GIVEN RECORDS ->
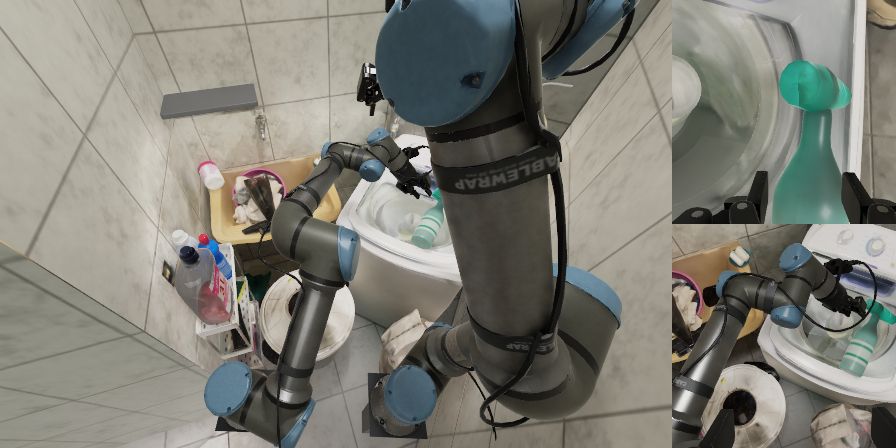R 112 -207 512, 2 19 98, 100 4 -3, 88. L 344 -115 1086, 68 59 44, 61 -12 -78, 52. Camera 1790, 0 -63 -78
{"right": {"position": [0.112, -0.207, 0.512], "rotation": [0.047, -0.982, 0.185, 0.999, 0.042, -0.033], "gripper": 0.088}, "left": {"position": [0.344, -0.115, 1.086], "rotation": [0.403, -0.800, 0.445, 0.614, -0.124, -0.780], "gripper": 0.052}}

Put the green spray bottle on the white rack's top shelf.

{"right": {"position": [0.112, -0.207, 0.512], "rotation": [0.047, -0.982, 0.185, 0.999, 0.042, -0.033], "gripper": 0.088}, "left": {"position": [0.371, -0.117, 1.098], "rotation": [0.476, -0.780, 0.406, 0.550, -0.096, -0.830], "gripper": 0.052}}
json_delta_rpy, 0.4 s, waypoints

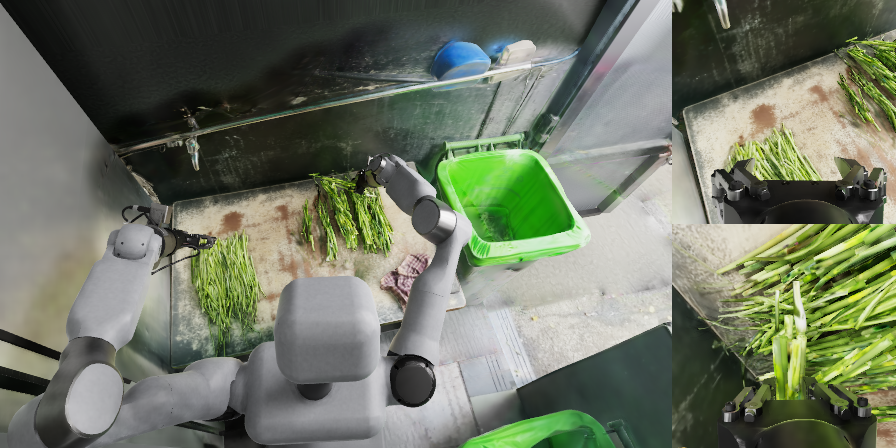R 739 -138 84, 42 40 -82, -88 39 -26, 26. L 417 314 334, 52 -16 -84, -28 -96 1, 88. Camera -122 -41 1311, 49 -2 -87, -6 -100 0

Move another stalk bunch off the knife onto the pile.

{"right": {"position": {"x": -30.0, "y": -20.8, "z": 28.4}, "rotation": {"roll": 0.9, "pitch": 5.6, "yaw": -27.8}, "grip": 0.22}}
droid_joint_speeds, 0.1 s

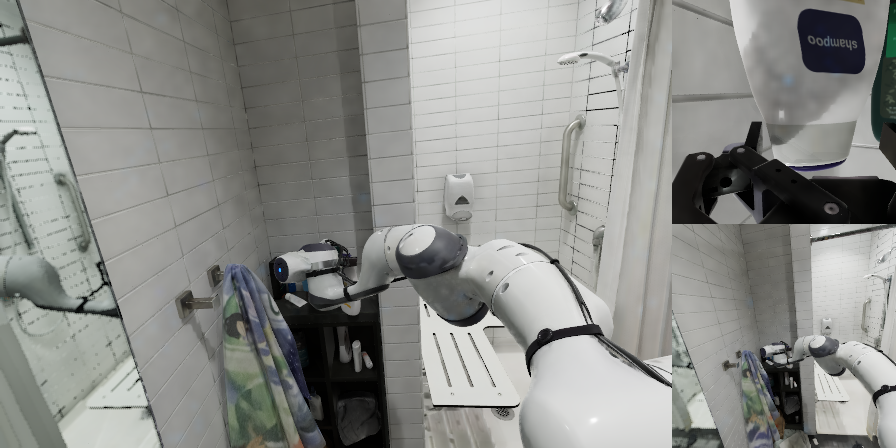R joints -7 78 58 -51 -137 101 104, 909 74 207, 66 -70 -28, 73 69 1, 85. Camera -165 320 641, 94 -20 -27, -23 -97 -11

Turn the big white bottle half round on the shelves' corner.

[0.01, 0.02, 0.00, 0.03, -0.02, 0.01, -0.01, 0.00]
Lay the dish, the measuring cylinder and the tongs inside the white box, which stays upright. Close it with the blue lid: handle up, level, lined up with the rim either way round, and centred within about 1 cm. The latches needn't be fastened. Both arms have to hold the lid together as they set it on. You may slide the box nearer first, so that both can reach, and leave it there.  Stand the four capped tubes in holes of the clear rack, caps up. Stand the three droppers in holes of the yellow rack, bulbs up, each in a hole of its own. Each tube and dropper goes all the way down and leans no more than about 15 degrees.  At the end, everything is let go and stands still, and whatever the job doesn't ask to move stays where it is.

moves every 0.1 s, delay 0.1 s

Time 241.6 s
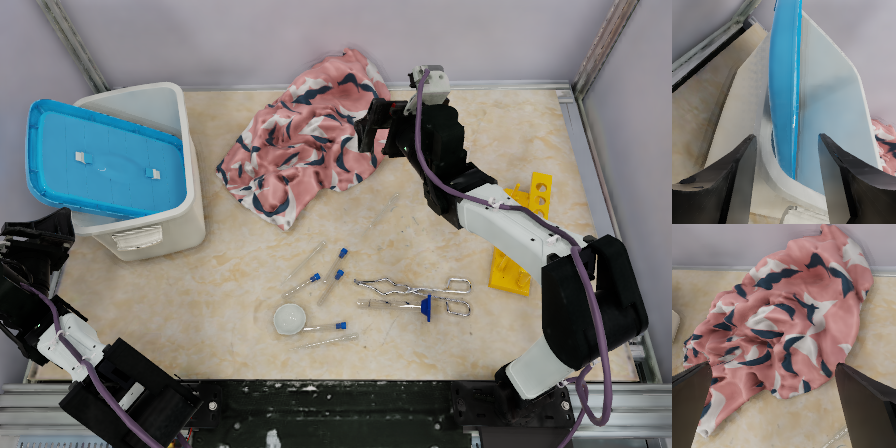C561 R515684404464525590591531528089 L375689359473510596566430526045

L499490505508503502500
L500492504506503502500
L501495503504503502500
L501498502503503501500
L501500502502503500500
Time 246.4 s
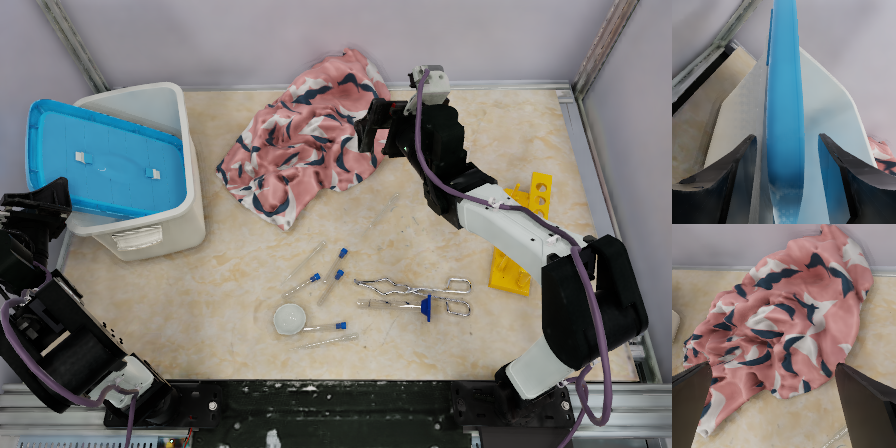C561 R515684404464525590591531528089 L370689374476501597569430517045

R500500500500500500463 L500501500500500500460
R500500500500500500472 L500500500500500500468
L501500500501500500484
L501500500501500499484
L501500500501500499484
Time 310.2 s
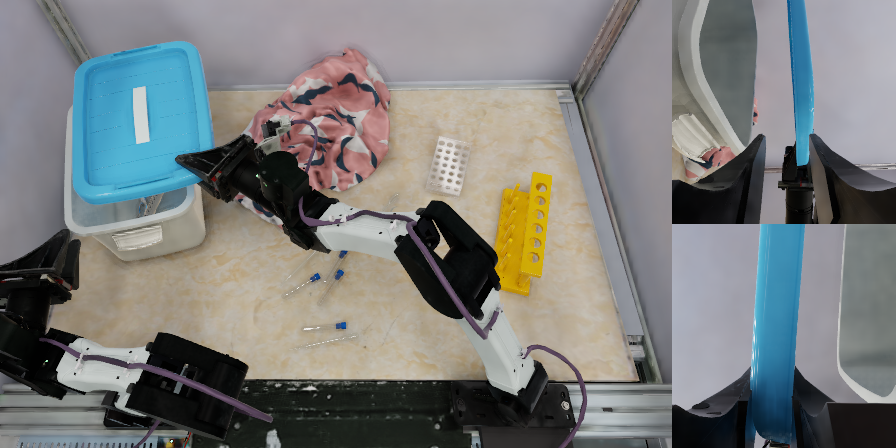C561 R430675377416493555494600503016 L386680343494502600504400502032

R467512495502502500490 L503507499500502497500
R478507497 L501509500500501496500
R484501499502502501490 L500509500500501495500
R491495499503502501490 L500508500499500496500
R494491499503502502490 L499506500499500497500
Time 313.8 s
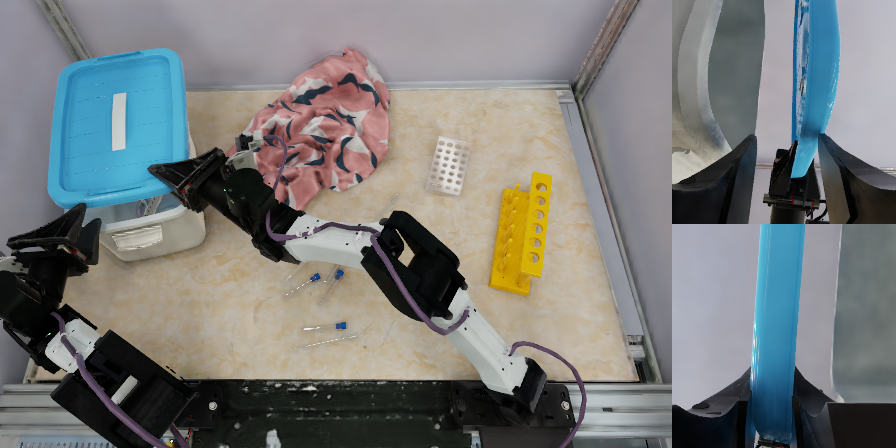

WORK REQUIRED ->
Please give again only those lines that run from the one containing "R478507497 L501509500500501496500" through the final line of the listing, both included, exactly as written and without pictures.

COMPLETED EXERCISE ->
R478507497 L501509500500501496500
R484501499502502501490 L500509500500501495500
R491495499503502501490 L500508500499500496500
R494491499503502502490 L499506500499500497500
Time 313.8 s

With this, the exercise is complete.